PHOENIX (AP) — "The Wind Knows My Name" by Isabel Allende (Ballantine Books)

Prolific Latin American-born author Isabel Allende skillfully braids the traumatic stories of two young children separated from each other by decades and thousands of miles in her latest novel, “The Wind Knows My Name.”

It's a kind of homage to parents who make unthinkable decisions to save their little ones, and to kids who survive some of the toughest challenges imaginable.

One fictional child featured in the book is 5-year-old Samuel Adler, whose father disappeared after the 1938 pogrom in Vienna known as Kristallnacht, or the Night of Broken Glass. The other is 7-year-old Anita Diaz, who fled her native El Salvador with her mother only for the pair to be separated in 2019 at the Arizona-Mexico border.

In both cases, the children are traveling by train and are ultimately left alone, torn from their families by war or immigration as we witness the dramatic sacrifices parents sometimes must make to protect their sons and daughters and give them the best lives possible.

Allende moves the story back and forth between Europe and the United States, switches between the past and present, as two very different children in very different places and circumstances search for the safety of home and family.

It's a very different kind of book for Allende, who often places her stories in her native Latin America, including her best known and highly successful novel, “The House of Spirits” and last year's “Violeta,” which stretches across a century of South American history.

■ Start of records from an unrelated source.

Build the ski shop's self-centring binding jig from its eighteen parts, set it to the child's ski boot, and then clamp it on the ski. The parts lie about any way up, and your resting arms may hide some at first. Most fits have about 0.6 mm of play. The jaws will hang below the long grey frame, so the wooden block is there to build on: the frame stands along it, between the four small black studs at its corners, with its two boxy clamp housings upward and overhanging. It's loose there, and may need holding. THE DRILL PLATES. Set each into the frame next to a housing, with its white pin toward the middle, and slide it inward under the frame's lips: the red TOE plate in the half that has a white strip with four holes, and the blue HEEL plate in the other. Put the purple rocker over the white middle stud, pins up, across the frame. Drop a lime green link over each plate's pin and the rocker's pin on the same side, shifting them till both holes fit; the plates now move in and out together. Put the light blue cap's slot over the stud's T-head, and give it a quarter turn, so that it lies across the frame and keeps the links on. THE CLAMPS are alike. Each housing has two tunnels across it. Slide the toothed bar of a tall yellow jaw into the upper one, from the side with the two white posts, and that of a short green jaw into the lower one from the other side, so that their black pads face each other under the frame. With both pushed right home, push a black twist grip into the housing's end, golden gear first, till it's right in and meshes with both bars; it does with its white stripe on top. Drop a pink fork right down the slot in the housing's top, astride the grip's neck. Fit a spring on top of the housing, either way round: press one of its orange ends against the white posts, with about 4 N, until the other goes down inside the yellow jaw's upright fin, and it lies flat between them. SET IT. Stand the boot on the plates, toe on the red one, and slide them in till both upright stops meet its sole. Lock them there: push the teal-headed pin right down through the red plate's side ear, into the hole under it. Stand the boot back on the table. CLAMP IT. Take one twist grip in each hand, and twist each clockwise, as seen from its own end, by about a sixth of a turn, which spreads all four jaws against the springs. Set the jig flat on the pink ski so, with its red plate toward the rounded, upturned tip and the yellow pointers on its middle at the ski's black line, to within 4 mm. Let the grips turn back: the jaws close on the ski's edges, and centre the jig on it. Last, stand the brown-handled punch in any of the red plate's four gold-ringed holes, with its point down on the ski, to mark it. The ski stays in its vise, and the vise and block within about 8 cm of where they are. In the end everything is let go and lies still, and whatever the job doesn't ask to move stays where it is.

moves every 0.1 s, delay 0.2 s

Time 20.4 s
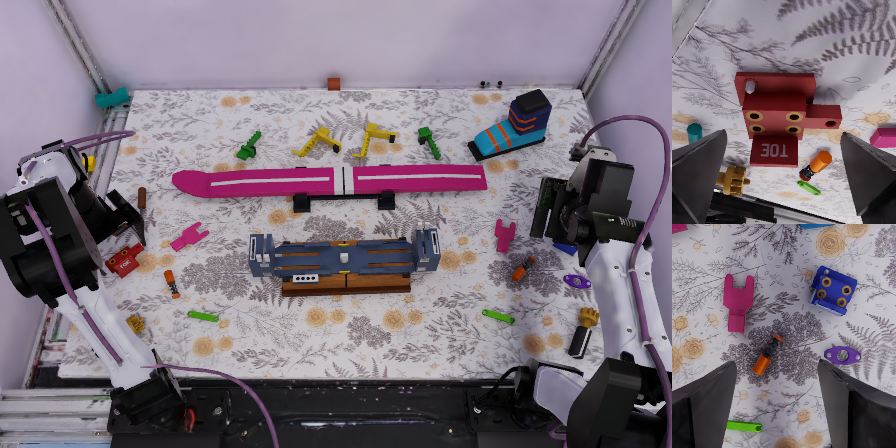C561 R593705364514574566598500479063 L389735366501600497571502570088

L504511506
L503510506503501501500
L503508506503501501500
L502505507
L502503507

Early on in this latest novel, a Nazi mob attacks the Jewish neighborhood where Samuel lives with his parents. Afterward the father turns up in a hospital, but then is taken to a concentration camp and the mother sends the boy to safety in England. Samuel never sees his parents again.

Decades later on the U.S.-Mexico border, Anita Diaz, 7, is separated by her mother under the U.S. government's previous no tolerance policy that tore child migrants from their parents. The little girl is sent to live in a group home for children while her mother's whereabouts are unknown.

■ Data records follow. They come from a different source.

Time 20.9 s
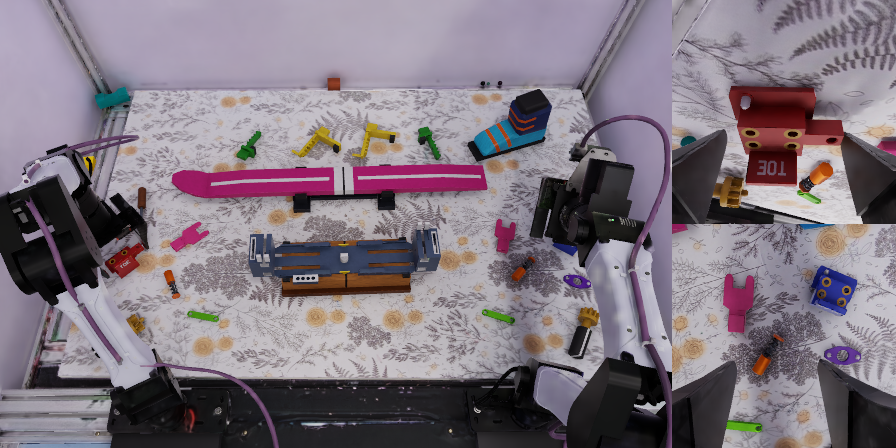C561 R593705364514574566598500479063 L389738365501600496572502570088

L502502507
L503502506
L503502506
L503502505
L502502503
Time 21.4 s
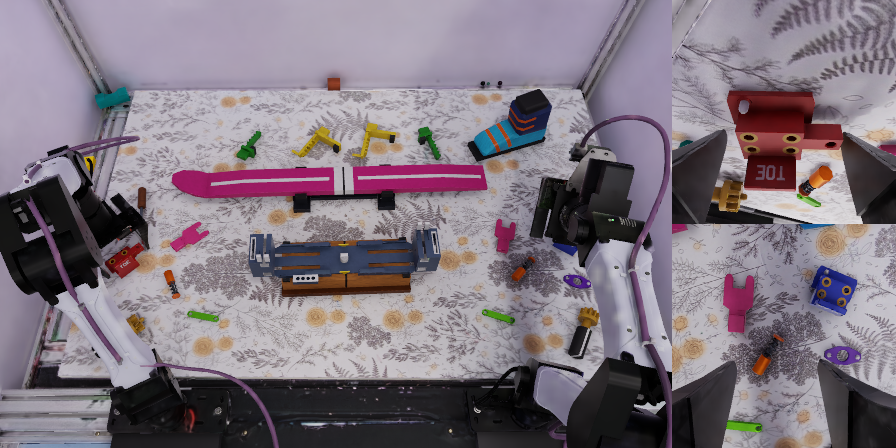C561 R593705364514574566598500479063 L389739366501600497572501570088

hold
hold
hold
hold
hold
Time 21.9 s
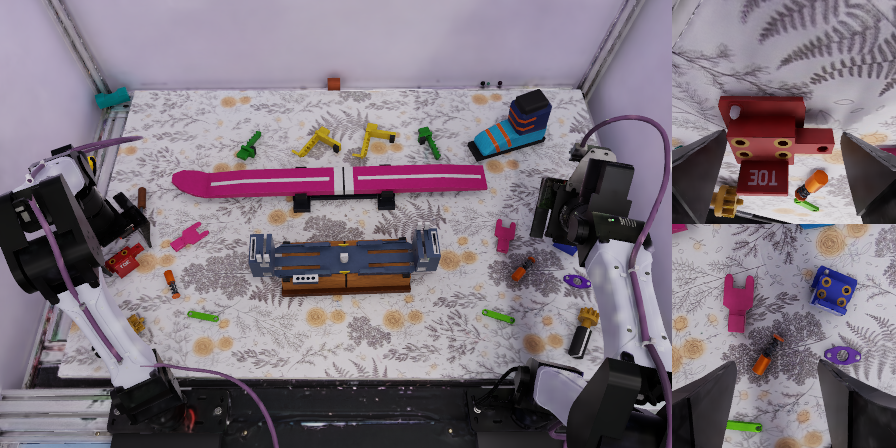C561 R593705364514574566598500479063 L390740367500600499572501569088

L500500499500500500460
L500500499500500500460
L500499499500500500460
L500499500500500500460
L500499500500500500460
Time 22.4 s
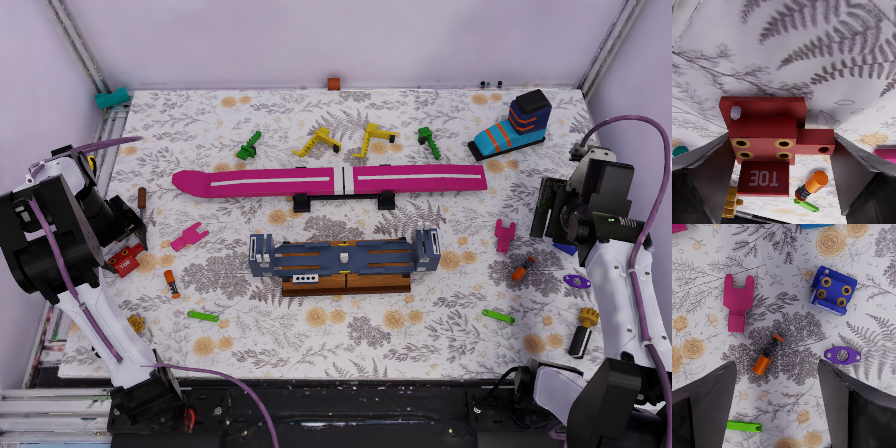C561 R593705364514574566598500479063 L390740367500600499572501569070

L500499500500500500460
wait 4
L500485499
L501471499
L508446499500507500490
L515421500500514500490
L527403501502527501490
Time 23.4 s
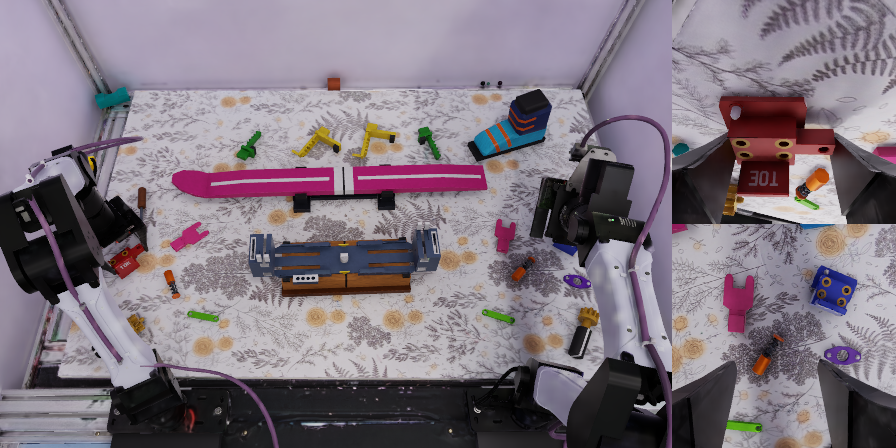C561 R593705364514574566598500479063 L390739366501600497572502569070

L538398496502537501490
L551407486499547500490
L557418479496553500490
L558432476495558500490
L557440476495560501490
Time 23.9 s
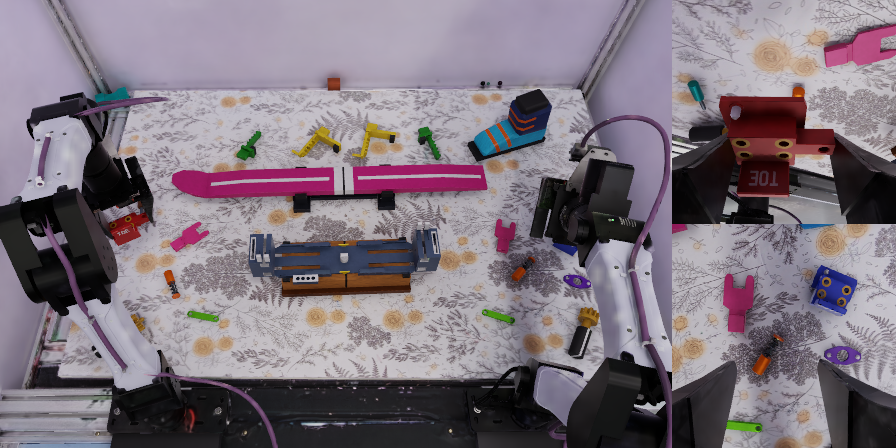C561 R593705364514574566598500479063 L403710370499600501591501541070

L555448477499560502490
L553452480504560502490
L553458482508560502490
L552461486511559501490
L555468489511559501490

Through a series of circumstances, Samuel and Anita eventually meet through Leticia, a Salvadoran woman who migrated to the U.S. as a child herself after losing most of her family in the infamous 1981 massacre of hundreds of villagers in El Mozote, El Salvador.

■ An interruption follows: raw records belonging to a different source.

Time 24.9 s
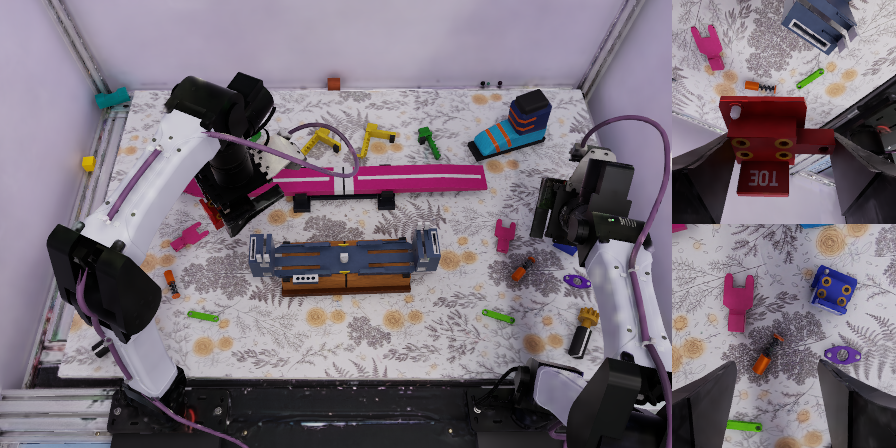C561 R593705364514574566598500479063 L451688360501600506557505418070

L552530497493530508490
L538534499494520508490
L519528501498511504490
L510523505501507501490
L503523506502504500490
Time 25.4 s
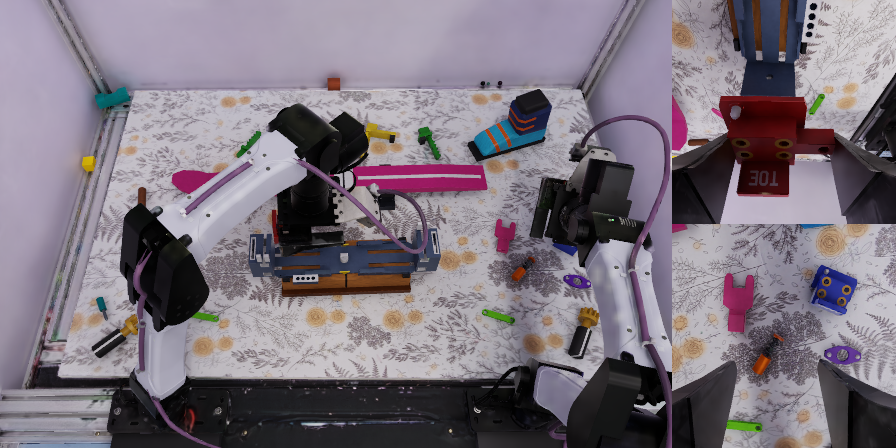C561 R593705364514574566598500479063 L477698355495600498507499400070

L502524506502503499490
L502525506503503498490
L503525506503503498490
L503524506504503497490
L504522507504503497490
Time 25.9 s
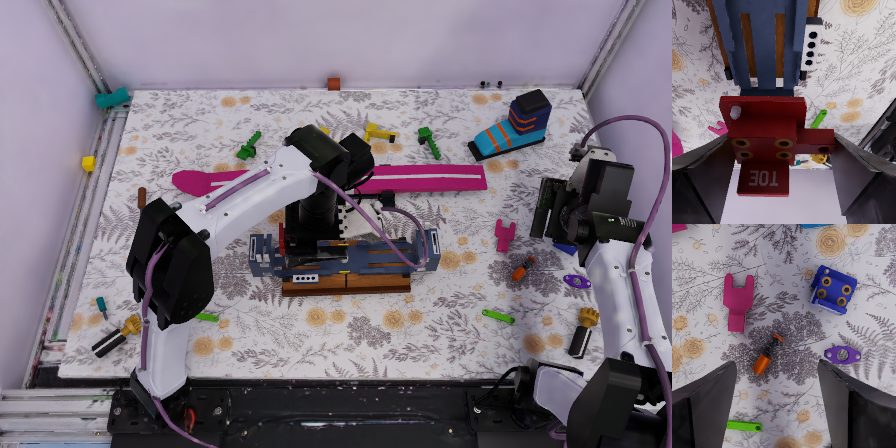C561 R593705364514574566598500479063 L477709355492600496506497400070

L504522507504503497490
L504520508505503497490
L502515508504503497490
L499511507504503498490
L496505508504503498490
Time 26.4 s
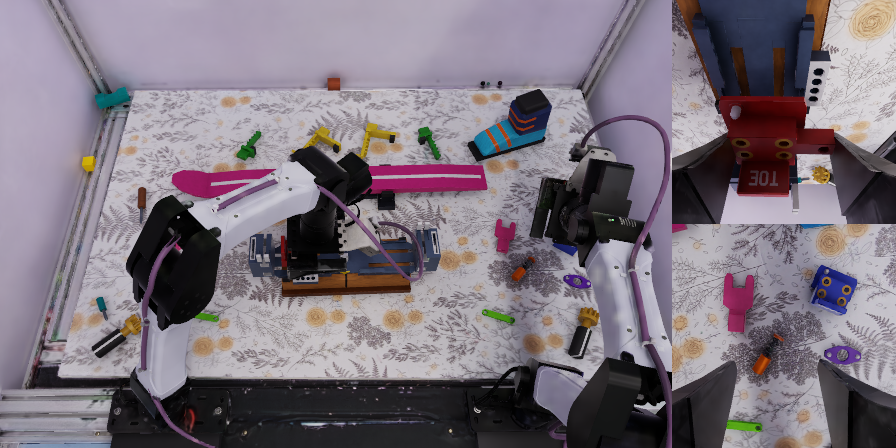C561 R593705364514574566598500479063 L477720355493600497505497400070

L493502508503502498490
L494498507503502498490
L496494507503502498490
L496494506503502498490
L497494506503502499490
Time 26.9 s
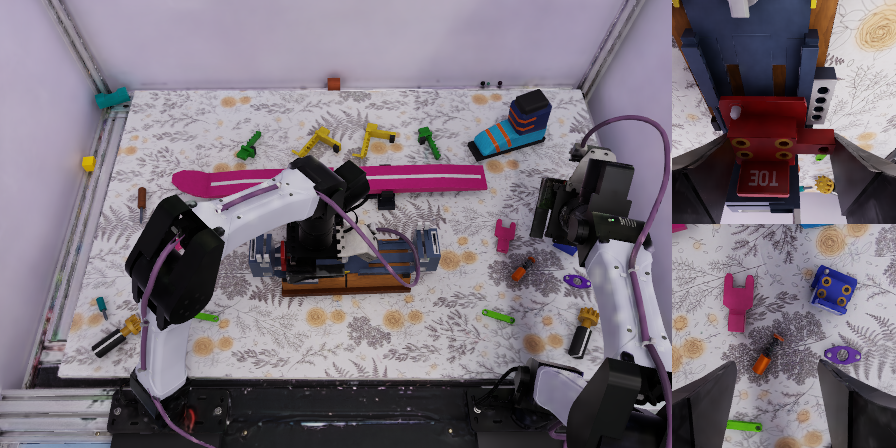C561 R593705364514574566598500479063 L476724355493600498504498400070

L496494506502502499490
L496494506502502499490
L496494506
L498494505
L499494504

Allende knows firsthand about the loss of homeland after leaving Chile for exile two years after Salvador Allende, her father’s first cousin, was overthrown as the country's president in a 1973 coup.

She lived for years in Venezuela before settling in the United States and now calls California home.

Considered the world’s most widely read Spanish-language author, Allende is known for her many novels including “Eva Luna,” “Of Love and Shadows“ and “A Long Petal of the Sea." She also wrote “Paula,” a 1994 memoir.

With “The Wind Knows My Name,” Allende has added a new dimension to her already varied works.